Considering the advantages of green hydrogen for energy systems outlined above, policymakers should reflect on the following recommendations.

 - Provide early clarity on policy, regulation, and certification of renewable hydrogen – For us first movers in the green hydrogen market, regulatory clarity is vital.  Stable, long-term regulation will be essential to drive the ramp up of global green hydrogen production. In this regard, the sector will need certification systems and regulations for green hydrogen supply – including a clear definition of “green hydrogen.”

 - Recognize the role of imports in kick-starting markets for renewable hydrogen
– Green hydrogen will be one of the foundations of fully decarbonized energy systems. We should significantly step up activity to produce renewable hydrogen over the next decade and in addition to encouraging supply, steps are urgently needed to encourage consumers to use hydrogen. As green hydrogen will be needed in meaningful quantities by mid-century, the sector needs to develop now and be ready for accelerated deployment in the post-2030 period.

 - Ensure expedited permitting of import terminals – Speed is of the essence and fast permitting procedures are key for fast infrastructure build up. Currently, six months are envisaged e.g., for permitting state-supported LNG terminals in Germany. The same must be applied to import infrastructure for renewable hydrogen carriers such as ammonia.
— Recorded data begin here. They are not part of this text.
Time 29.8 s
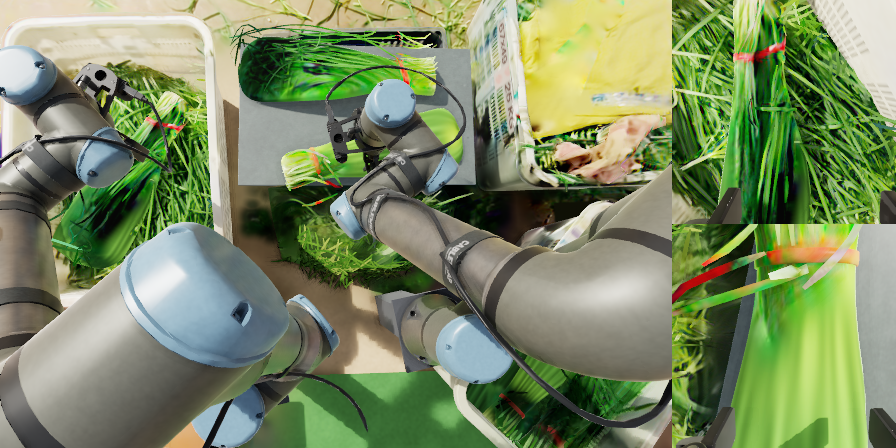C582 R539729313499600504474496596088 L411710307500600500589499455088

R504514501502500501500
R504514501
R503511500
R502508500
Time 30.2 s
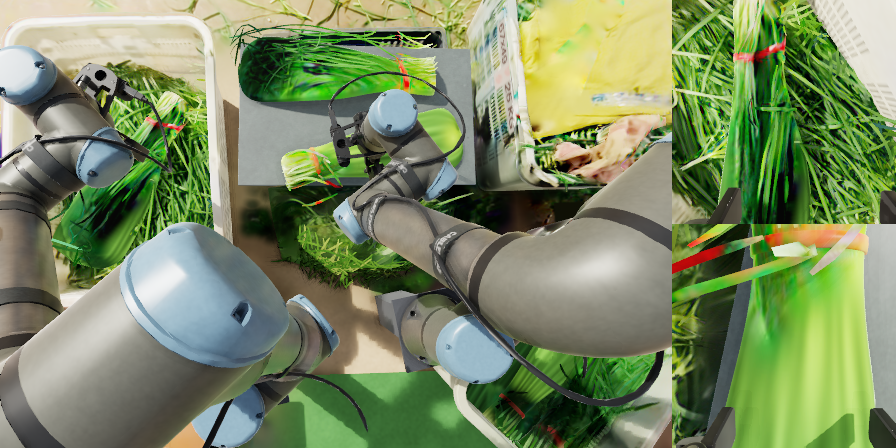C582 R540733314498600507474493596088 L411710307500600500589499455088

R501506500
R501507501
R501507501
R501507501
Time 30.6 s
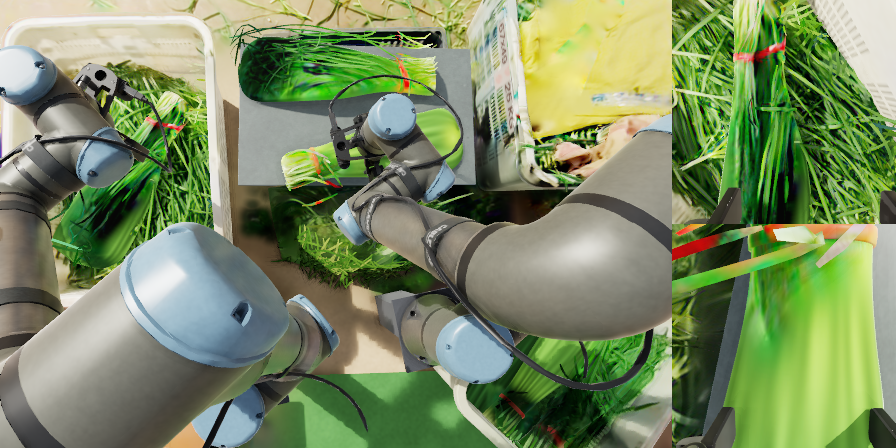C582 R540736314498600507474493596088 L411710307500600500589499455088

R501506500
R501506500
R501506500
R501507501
 - Create a level playing field for imports in terms of financial support – Imported hydrogen should be treated in the same way as domestically produced fuel in the context of any policies adopted to support market development, including consideration of key issues such as the “additionality” of renewable electricity capacity and the overall carbon intensity of the entire supply chain. Failure to achieve a level playing field and common standards for imported hydrogen would carry the risk of de facto non-tariff barriers, choking off investment in the imports that are now broadly accepted to be essential in many jurisdictions. Specifically, imported renewable energy requires financial support – also for infrastructure - equivalent to domestic production.

Imported green hydrogen: An essential part of the energy transition

Climate change was already one of the greatest challenges the world is facing and current global crises have only added to the urgency to deal with the changing energy landscape. As I have outlined above, green hydrogen offers enormous potential to deal with these challenges, sustainably and - relatively - quickly. However, the successful ramp-up of green hydrogen imports will require immediate and targeted policy action. The moment to act with focus and clarity is now. With the right framework to enable the establishment of global green hydrogen supply chains, I am convinced that together we can work towards stable and sustainable energy systems worldwide. 

I am very much looking forward to the insightful discussions at this year’s COP.